Single molecule kinetics of bacteriorhodopsin by HS-AFM

Bacteriorhodopsin is a seven-helix light-driven proton-pump that was structurally and functionally extensively studied. Despite a wealth of data, the single molecule kinetics of the reaction cycle remain unknown. Here, we use high-speed atomic force microscopy methods to characterize the single molecule kinetics of wild-type bR exposed to continuous light and short pulses. Monitoring bR conformational changes with millisecond temporal resolution, we determine that the cytoplasmic gate opens 2.9 ms after photon absorption, and stays open for proton capture for 13.2 ms. Surprisingly, a previously active protomer cannot be reactivated for another 37.6 ms, even under excess continuous light, giving a single molecule reaction cycle of similar to 20 s(-1).
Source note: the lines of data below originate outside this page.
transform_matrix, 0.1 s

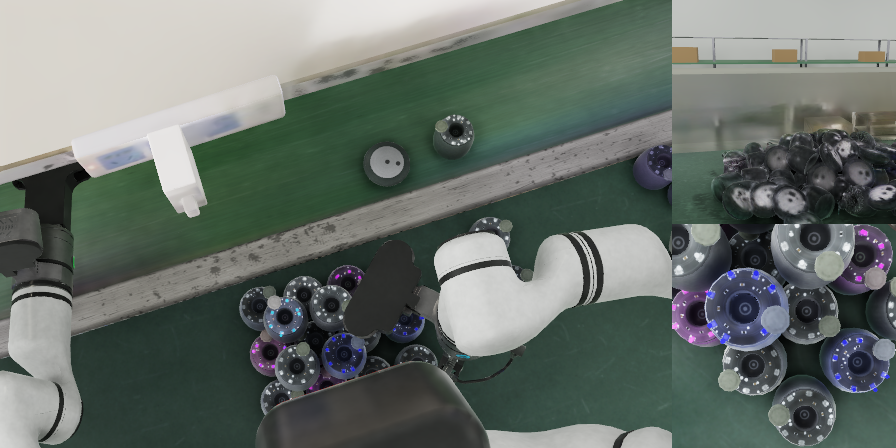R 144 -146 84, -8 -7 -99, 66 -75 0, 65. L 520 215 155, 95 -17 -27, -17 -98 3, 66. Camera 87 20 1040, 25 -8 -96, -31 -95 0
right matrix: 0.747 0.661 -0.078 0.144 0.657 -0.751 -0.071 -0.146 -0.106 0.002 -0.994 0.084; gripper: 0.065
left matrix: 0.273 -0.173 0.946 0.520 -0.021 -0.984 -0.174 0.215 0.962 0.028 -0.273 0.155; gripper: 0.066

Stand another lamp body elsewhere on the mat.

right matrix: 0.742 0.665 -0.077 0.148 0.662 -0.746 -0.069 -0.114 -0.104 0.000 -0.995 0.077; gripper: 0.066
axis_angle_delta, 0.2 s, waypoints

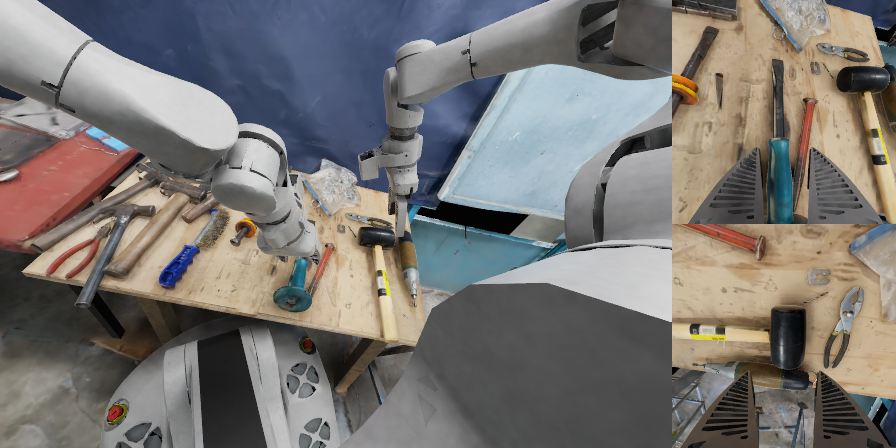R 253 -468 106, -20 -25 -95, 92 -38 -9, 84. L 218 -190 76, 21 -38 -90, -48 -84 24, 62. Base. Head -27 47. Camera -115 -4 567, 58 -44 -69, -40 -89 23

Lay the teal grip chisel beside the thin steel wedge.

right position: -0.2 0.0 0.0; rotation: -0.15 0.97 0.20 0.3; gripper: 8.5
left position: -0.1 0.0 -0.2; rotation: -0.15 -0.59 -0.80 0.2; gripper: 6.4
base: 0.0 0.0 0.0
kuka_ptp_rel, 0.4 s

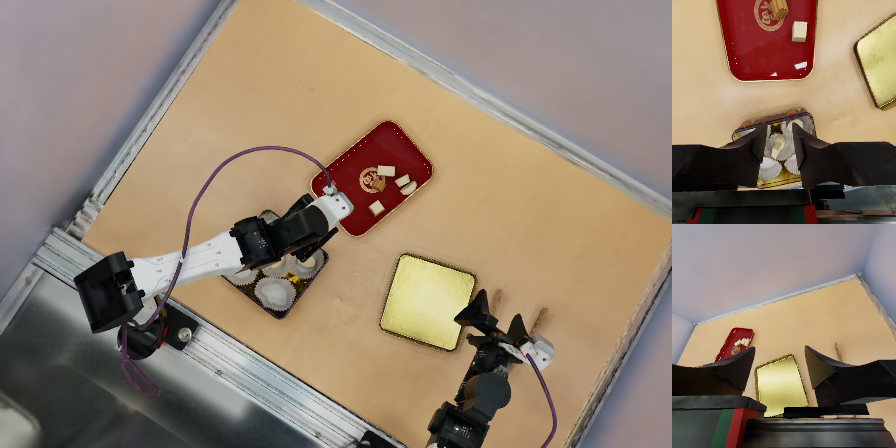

The reaction cycle slows at low light where the closed state is prolonged, and at basic or acidic pH where the open state is extended.

Automated summary

The study used high-speed atomic force microscopy methods to characterize the single molecule kinetics of wild-type bacteriorhodopsin under continuous light and short pulses. It found that the cytoplasmic gate opens 2.9 ms after photon absorption and stays open for proton capture for 13.2 ms, with a single molecule reaction cycle of approximately 20 s(-1).